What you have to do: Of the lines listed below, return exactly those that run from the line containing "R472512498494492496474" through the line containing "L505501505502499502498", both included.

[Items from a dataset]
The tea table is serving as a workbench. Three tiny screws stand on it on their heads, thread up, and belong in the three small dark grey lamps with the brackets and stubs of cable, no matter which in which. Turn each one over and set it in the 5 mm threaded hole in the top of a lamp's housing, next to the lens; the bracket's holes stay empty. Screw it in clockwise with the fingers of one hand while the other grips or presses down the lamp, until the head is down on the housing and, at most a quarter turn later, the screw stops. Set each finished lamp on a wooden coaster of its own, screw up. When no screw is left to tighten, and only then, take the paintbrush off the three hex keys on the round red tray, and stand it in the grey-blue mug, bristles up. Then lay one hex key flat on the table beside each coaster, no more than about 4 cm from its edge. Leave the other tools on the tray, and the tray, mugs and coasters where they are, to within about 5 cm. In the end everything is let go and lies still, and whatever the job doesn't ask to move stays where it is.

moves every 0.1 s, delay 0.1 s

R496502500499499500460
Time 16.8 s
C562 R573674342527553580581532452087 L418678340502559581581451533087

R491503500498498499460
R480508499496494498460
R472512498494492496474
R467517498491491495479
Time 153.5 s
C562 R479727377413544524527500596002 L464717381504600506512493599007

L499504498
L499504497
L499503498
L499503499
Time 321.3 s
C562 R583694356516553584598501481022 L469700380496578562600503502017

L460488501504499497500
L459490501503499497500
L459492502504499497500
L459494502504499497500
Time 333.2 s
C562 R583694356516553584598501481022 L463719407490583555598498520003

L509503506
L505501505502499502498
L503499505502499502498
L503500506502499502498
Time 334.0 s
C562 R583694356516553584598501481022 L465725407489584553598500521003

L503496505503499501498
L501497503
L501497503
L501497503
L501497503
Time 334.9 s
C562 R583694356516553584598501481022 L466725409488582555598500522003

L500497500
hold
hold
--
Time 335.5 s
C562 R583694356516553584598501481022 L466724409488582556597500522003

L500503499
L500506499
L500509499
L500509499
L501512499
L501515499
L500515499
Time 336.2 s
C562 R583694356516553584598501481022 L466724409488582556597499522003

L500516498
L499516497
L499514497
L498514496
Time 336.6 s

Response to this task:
R472512498494492496474
R467517498491491495479
Time 153.5 s
C562 R479727377413544524527500596002 L464717381504600506512493599007

L499504498
L499504497
L499503498
L499503499
Time 321.3 s
C562 R583694356516553584598501481022 L469700380496578562600503502017

L460488501504499497500
L459490501503499497500
L459492502504499497500
L459494502504499497500
Time 333.2 s
C562 R583694356516553584598501481022 L463719407490583555598498520003

L509503506
L505501505502499502498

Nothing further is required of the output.